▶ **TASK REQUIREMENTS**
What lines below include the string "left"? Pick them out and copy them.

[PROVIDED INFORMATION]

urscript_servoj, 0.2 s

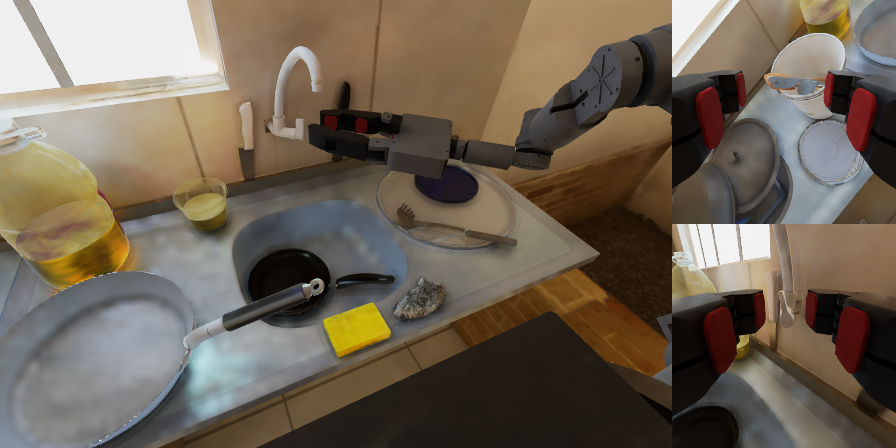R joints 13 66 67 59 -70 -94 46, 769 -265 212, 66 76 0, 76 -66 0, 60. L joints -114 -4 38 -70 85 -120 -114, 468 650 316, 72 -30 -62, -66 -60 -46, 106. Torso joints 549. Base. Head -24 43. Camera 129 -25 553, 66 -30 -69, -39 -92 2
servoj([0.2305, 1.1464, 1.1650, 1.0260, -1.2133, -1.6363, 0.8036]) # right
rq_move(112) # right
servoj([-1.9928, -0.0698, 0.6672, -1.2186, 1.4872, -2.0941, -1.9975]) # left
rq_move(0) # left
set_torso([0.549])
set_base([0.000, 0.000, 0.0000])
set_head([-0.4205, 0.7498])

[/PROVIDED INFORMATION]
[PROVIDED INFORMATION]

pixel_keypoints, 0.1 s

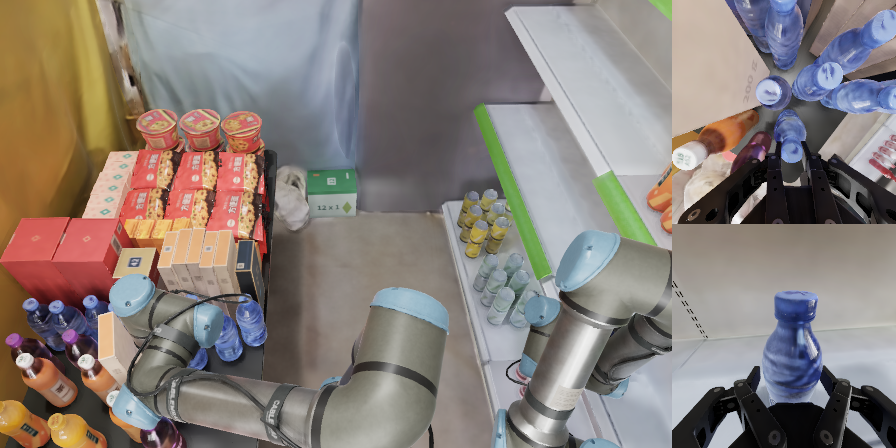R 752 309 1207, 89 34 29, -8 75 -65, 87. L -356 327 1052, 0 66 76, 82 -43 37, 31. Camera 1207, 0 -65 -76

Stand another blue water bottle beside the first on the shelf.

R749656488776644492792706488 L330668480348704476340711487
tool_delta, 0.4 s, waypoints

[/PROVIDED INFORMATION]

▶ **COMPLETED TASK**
servoj([-1.9928, -0.0698, 0.6672, -1.2186, 1.4872, -2.0941, -1.9975]) # left
rq_move(0) # left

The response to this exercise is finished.